Code name of a decryption program run by the NSA

Bullrun classification guide published by theguardian.com

Bullrun (stylized BULLRUN) is a clandestine, highly classified program to crack encryption of online communications and data, which is run by the United States National Security Agency (NSA). The British Government Communications Headquarters (GCHQ) has a similar program codenamed Edgehill. According to the Bullrun classification guide published by The Guardian, the program uses multiple methods including computer network exploitation, interdiction, industry relationships, collaboration with other intelligence community entities, and advanced mathematical techniques.

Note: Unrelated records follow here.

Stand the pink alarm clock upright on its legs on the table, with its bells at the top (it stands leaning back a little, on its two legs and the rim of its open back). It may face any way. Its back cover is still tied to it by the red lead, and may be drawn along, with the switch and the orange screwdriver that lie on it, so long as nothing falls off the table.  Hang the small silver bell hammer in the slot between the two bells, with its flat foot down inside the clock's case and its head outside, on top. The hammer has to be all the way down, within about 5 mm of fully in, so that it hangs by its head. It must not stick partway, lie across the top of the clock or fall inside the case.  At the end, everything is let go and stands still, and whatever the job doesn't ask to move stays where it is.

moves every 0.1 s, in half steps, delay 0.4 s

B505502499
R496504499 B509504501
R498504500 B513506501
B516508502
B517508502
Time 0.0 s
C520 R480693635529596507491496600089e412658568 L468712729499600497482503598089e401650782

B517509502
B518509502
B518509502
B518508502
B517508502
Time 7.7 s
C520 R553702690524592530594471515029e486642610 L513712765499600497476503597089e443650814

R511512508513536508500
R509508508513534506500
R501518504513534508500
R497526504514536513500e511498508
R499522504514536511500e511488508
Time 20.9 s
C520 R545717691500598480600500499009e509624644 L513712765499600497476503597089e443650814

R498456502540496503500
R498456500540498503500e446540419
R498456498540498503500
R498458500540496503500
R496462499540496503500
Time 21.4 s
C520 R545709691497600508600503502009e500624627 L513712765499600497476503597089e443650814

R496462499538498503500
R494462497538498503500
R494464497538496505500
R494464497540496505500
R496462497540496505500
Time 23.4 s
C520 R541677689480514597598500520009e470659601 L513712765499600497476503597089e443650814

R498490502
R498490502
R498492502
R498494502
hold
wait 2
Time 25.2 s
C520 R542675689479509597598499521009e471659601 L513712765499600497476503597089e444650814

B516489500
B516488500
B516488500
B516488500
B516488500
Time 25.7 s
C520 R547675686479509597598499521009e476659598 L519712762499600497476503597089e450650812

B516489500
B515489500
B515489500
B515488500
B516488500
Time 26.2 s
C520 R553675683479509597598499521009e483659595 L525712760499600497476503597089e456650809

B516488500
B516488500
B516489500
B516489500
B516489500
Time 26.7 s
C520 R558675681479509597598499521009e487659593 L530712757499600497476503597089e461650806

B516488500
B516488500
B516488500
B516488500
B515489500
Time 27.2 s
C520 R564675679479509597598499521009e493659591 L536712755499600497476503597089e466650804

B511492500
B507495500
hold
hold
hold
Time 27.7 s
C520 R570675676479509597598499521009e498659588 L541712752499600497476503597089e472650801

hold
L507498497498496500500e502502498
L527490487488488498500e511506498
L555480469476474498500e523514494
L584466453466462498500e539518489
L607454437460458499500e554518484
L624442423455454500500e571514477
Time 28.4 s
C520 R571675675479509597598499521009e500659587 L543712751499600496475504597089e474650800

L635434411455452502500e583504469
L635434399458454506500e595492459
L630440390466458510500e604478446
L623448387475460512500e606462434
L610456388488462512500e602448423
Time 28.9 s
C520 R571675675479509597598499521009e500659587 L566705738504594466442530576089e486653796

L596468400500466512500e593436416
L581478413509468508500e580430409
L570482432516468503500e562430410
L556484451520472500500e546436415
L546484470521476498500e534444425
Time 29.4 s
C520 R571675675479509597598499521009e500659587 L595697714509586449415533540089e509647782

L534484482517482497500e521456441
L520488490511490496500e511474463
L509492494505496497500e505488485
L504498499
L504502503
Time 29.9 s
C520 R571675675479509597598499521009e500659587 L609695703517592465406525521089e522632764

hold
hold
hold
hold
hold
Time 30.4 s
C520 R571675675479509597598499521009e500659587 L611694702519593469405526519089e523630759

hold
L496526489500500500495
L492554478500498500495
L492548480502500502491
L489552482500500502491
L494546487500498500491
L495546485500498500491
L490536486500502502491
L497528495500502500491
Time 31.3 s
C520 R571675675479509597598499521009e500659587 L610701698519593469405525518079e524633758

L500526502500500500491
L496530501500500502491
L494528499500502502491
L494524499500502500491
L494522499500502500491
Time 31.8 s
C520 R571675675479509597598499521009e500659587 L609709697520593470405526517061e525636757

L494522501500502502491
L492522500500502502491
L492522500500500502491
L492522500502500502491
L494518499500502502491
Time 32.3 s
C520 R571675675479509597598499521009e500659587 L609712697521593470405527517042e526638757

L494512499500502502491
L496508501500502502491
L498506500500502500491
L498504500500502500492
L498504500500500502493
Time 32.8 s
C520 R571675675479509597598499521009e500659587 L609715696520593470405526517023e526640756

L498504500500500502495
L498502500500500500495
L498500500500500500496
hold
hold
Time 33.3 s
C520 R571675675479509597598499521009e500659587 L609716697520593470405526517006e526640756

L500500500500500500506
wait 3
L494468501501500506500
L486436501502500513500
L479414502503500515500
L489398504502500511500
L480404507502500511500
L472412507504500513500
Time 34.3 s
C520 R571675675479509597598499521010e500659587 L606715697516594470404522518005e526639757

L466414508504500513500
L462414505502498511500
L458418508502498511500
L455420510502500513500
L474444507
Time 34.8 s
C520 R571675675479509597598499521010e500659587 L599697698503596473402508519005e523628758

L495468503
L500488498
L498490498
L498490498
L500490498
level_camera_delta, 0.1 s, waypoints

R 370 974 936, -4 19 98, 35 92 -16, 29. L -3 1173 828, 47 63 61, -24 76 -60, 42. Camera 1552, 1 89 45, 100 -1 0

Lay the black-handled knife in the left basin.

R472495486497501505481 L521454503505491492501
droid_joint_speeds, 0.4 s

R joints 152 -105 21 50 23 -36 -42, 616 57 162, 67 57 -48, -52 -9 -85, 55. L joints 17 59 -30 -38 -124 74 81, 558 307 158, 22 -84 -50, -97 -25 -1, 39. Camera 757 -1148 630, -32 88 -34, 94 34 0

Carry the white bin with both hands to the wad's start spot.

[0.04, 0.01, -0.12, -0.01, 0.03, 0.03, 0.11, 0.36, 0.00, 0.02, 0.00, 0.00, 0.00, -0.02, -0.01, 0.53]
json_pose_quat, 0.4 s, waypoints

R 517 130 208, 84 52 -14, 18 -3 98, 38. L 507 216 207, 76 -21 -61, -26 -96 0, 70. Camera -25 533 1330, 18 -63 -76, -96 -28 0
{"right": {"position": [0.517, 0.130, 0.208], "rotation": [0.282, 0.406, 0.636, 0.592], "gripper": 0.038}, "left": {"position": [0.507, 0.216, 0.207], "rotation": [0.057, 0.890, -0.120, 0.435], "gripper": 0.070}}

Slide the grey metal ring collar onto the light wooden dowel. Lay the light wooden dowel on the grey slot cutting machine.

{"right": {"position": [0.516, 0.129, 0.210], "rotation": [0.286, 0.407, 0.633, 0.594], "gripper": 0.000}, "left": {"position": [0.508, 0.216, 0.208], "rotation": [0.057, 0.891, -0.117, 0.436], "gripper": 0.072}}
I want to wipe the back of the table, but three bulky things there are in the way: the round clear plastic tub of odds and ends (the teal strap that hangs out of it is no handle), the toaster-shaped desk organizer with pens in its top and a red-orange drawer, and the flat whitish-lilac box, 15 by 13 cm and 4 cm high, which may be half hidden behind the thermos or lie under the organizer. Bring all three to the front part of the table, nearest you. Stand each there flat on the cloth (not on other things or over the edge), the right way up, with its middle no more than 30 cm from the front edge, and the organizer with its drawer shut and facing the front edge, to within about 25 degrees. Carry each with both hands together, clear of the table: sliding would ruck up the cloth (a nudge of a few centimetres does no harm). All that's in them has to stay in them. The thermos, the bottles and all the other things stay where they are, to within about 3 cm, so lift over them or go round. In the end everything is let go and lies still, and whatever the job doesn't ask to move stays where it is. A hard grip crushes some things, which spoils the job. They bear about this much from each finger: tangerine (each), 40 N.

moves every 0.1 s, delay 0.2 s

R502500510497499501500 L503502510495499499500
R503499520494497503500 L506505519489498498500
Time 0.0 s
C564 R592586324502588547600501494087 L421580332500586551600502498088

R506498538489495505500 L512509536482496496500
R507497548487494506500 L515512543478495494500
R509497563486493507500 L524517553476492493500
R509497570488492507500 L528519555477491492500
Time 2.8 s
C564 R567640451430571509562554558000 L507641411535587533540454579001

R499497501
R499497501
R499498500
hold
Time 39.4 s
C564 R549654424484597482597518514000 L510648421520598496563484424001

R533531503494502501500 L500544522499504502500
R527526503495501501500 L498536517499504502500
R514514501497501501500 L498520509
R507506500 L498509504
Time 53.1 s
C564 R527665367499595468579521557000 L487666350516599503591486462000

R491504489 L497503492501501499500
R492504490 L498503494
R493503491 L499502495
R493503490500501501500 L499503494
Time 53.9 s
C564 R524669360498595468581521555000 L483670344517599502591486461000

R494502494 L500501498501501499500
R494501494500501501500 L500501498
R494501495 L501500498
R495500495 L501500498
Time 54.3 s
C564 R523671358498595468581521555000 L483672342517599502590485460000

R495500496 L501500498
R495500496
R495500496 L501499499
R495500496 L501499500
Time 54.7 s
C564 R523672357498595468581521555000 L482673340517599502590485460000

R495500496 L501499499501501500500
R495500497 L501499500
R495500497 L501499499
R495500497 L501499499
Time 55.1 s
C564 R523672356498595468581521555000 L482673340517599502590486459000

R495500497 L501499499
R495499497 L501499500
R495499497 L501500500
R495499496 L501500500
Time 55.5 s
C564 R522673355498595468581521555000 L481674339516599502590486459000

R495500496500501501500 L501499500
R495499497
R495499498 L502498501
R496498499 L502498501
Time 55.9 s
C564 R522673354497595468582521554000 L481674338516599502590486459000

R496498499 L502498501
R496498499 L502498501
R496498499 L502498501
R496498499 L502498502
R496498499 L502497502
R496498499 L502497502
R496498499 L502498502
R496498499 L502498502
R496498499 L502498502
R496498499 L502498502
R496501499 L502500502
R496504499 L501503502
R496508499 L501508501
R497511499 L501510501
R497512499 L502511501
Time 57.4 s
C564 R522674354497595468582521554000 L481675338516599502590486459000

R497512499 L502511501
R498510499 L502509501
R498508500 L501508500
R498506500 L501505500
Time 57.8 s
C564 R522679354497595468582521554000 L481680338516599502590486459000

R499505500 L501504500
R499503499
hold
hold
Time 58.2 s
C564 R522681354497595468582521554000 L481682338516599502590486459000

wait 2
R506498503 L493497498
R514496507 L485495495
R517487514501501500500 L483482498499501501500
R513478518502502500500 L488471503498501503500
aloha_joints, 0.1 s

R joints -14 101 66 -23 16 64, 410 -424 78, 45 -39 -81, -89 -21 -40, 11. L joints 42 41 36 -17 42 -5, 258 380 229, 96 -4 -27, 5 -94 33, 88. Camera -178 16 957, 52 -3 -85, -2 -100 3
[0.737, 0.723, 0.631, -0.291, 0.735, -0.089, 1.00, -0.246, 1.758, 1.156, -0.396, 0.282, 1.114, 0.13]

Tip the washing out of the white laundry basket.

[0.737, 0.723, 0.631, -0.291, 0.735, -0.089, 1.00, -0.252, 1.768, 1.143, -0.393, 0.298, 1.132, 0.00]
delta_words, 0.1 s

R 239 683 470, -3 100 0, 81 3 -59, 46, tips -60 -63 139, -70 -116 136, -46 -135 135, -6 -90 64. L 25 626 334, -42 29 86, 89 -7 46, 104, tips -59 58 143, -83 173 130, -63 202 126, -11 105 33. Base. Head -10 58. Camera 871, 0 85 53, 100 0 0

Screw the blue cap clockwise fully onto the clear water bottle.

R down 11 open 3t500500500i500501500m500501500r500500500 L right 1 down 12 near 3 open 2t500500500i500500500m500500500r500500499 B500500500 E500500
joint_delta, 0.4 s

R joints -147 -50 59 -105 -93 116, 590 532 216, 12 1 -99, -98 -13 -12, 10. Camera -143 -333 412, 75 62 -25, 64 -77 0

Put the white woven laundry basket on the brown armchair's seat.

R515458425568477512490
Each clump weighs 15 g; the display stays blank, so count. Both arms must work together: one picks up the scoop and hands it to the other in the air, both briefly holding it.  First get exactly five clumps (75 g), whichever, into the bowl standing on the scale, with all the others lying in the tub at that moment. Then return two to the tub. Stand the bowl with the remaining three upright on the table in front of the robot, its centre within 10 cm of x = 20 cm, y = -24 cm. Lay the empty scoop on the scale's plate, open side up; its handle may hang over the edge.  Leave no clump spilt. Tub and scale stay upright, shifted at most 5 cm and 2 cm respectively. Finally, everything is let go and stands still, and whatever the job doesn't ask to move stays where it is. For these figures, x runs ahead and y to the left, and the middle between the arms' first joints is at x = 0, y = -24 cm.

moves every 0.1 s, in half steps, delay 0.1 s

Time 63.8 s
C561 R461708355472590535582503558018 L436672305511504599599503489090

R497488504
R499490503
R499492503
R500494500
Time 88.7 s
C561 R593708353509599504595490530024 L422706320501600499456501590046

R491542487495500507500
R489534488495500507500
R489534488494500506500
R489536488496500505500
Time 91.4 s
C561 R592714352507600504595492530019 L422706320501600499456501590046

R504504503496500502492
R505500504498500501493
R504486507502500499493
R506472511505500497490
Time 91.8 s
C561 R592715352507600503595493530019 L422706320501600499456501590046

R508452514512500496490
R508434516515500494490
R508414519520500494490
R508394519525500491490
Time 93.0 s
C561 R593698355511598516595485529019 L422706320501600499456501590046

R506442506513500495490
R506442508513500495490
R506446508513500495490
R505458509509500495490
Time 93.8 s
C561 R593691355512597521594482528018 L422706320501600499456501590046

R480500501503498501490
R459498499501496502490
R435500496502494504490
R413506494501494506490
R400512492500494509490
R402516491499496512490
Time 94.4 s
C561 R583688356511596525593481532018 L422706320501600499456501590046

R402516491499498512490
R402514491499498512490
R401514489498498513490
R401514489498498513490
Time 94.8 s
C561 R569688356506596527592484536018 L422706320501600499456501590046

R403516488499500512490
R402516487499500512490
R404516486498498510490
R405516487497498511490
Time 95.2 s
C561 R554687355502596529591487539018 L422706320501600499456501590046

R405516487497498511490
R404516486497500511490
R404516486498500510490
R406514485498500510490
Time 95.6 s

Information about the program's existence was leaked in 2013 by Edward Snowden. Although Snowden's documents do not contain technical information on exact cryptanalytic capabilities because Snowden did not have clearance access to such information, they do contain a 2010 GCHQ presentation which claims that "vast amounts of encrypted Internet data which have up till now been discarded are now exploitable". A number of technical details regarding the program found in Snowden's documents were additionally censored by the press at the behest of US intelligence officials. Out of all the programs that have been leaked by Snowden, the Bullrun Decryption Program is by far the most expensive. Snowden claims that since 2011, expenses devoted to Bullrun amount to $800 million. The leaked documents reveal that Bullrun seeks to "defeat the encryption used in specific network communication technologies".

==Naming and access==
According to the NSA's Bullrun Classification Guide, Bullrun is not a Sensitive Compartmented Information (SCI) control system or compartment, but the codeword has to be shown in the classification line, after all other classification and dissemination markings. Furthermore, any details about specific cryptographic successes were recommended to be additionally restricted (besides being marked Top Secret//SI) with Exceptionally Controlled Information labels; a non-exclusive list of possible Bullrun ECI labels was given as: APERIODIC, AMBULANT, AUNTIE, PAINTEDEAGLE, PAWLEYS, PITCHFORD, PENDLETON, PICARESQUE, and PIEDMONT without any details as to what these labels mean.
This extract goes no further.